Печеный — уличное прозвище односельчанина и давнего врага Савельевых Дмитрия Самохина. Худой, небольшого роста, с пунцово-красным лицом (говорили: когда он родился, его, чтобы красивым был, положили в печь, да и забыли вынуть вовремя), Дмитрий Самохин ходил всегда навеселе. Жил он вместе со своим братом Акимом, который, так же как и Дмитрий, больше гулял, чем работал.

Года два назад, как-то под вечер, отец вместе со Степаном поехал за сеном, и застали они около своих копен Акима Самохина. Отец по натуре был человеком незлобивым, но когда дело касалось «заработанного кровью» — так он называл всякую свою собственность, — тогда в нем просыпалась ярость.

Отец со Степаном так избили Акима, что тот целые две недели не слезал с печи.

Имя Печеного рассердило отца. Некоторое время он сидел молча, как бы раздумывая, затем заметил:

— Не на одних Печеных свет клином сошелся. Егор Иванович говорил, что нам бояться нечего. Таким, как Печеный, скоро придет конец: они, кроме вреда, ничего Советской власти не приносят. Скоро о людях будут судить по работе, а не по языку. Тут всю жизнь работаешь, спины не разгибаешь, а они норовят на чужбинку поживиться…

На заднем крыльце послышался скрип снега. Одновременно раздался стук в дверь.

Спохватившись, мать заметалась:

— Люди добрые, и чего же это мы сидим сложа руки! И за какие грехи, господи, послал ты мне такое наказание!..

В избу тихо вошел племянник отца, Николай Ефимович Грачев. Он был по пояс в снегу: видно, прошел к Савельевым гумнами, чтоб никто не заметил.

Взглянув недовольно на Грушиху, Николай Ефимович подошел к отцу и торопливо заговорил:

— Дядя Петя, ярьпонимаете, запрягай Лельку и во весь дух скачи к Егору Ивановичу: к тебе сейчас придут забирать скотину. Не теряй ни минуты. Это они делают на свой риск.

Отец встал.

— Мать, давай сюда документы! Андрей, поедешь со мной. Степан, живо запрягай Лельку, брось побольше сена в головяшки.

Мать завыла в голос, но отец оборвал ее:

— Не реви! Не поможет. — Одеваясь, отец отдавал распоряжения: — Ничего не ломать, не рубить. Никакого сопротивления. Все опять будет нашим. Если что — я до Рязани, до Москвы дойду. Я им покажу, кого они раскулачивают.

Андрей еще никогда не видел отца таким энергичным, как бы помолодевшим. Сейчас спина его не сутулилась, как обычно. Движения были четкими, поступь — солдатская. Несчастье выпрямило его.

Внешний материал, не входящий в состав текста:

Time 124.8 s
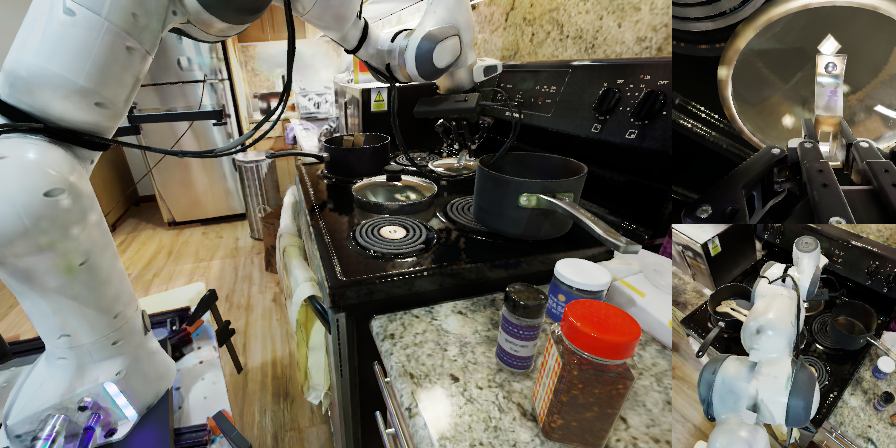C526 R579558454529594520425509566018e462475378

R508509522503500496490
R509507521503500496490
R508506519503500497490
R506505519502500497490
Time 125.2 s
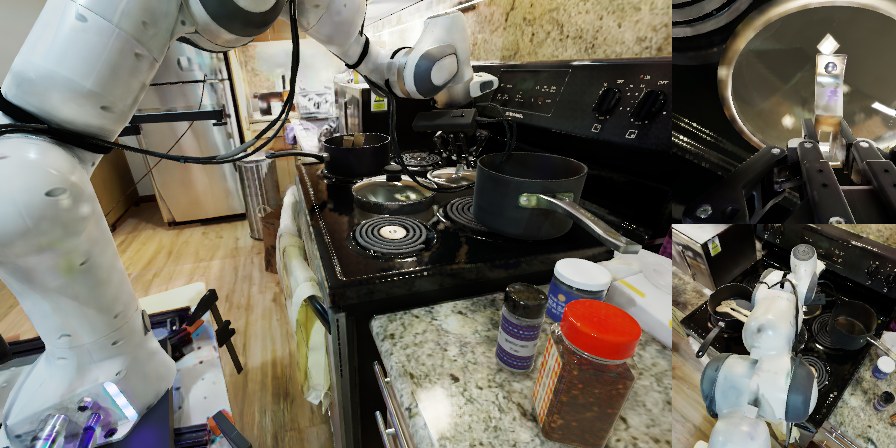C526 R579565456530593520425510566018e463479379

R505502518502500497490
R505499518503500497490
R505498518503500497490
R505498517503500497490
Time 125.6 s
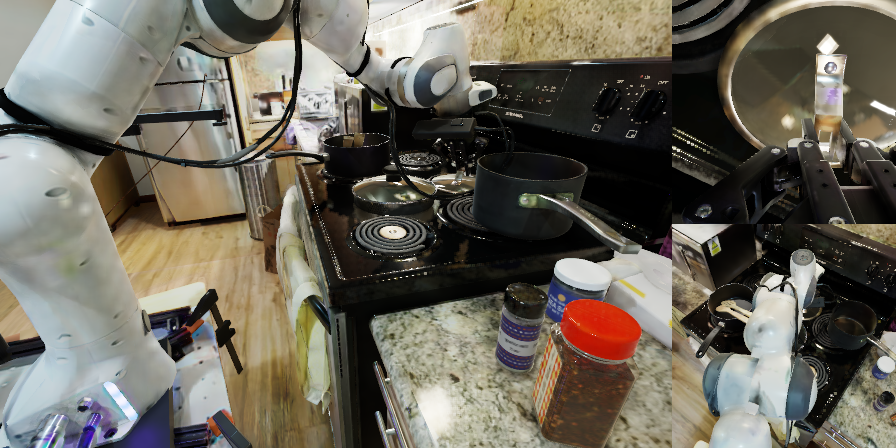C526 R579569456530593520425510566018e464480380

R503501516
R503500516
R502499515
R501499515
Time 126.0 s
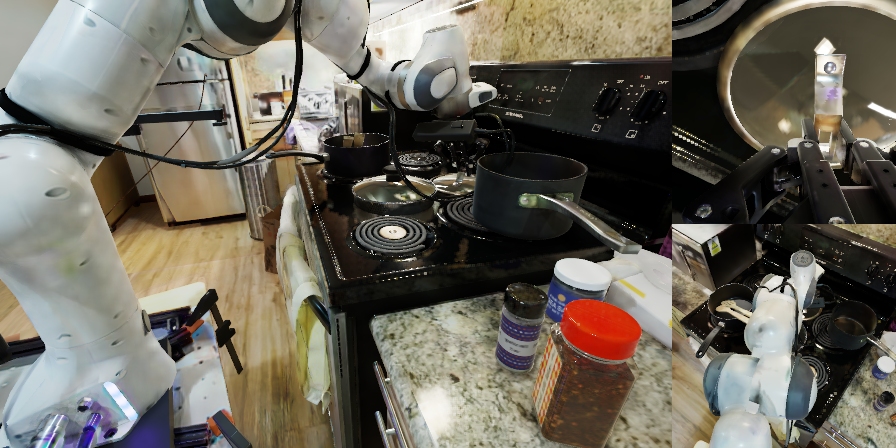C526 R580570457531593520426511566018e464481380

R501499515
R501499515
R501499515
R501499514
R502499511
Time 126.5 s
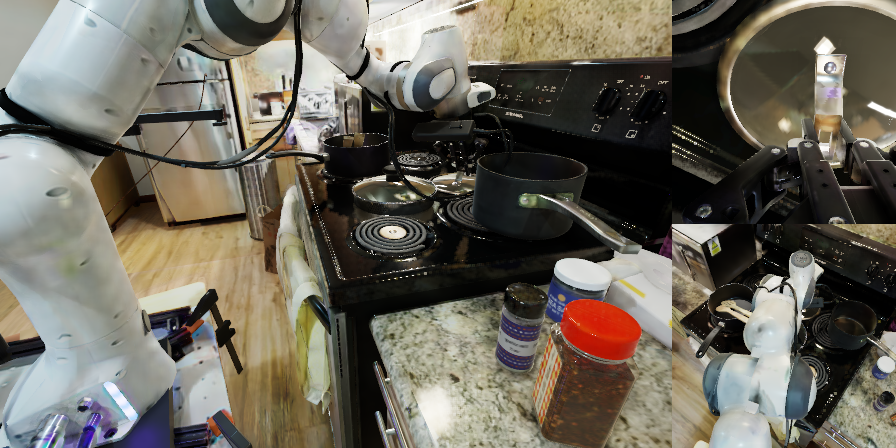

Выйдя вслед за отцом во двор, Андрей услышал разрывающий душу голос матери. Отец даже не оглянулся. Взяв вожжи в руки, он хлестнул кнутом любимую свою лошадь Лельку, и она бурей вылетела из ворот.

На середине села дорогу преградили какие-то люди. Увидев людей, отец еще яростней стеганул Лельку. Люди с дороги шарахнулись в сугроб. Затем кто-то крикнул:

— Стой! Стой!!

Сердце Андрея облилось кровью: «К нам пошли!» Но если бы даже за спиной раздались выстрелы, отец все равно бы не остановился.